OECD: global growth too weak to trim inequalities
THE small pick-up in global growth expected this year is not enough to trim inequalities around the world, the OECD said yesterday as it called on nations to launch reforms to remedy the situation.
“We need a more inclusive, rules-based globalization that works for all, centered on people’s well-being” said OECD chief Angel Gurria, as the body released updated economic forecasts.
The Organisation for Economic Cooperation and Development, which provides analysis and policy advice to advanced economies, increased its forecast for global growth this year by two tenths of a percentage point to 3.5 percent on a recovery in global trade, even if remains below the levels before the onset of the global economic crisis.
“This still-modest cyclical expansion is not yet robust enough to yield a durable improvement in potential output or to reduce persistent inequalities,” said the OECD’s chief economist, Catherine Mann.
She said changes to budget policies could improve the well-being of citizens, and have positive effects globally.
Danish Prime Minister Lars Rasmussen, who was presiding over the OECD’s ministerial meeting, warned national policies needed to take into account those left behind by globalization.
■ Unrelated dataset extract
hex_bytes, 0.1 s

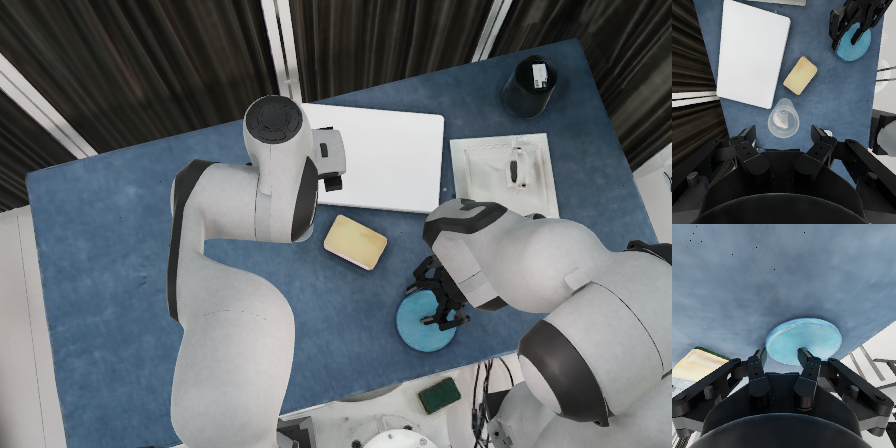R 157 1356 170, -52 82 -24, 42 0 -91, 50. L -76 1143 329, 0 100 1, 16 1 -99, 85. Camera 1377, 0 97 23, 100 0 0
“We have to realize that the challenges of globalization also need a national response. Not in a sense of increased protectionism (...), but by making the reforms,” said Rasmussen.
We need “initiatives that ensure job creation instead of job preservation. We need to provide life-long education at all levels to all people in our societies,” he said.
Denmark is a model to many on how to handle the challenge of globalization.
Its “flexicurity” system gives companies the flexibility to easily shed workers when business slows, but workers receive the security of generous unemployment benefits and training programs.
The OECD has found that deeper trade ties with global value chains increased productivity and well-being, but at the same also caused job losses, in particular in manufacturing.
The OECD also updated its country growth forecasts.
It cut its outlook for US economic growth by three tenths of a point to 2.1 percent after a weak first quarter.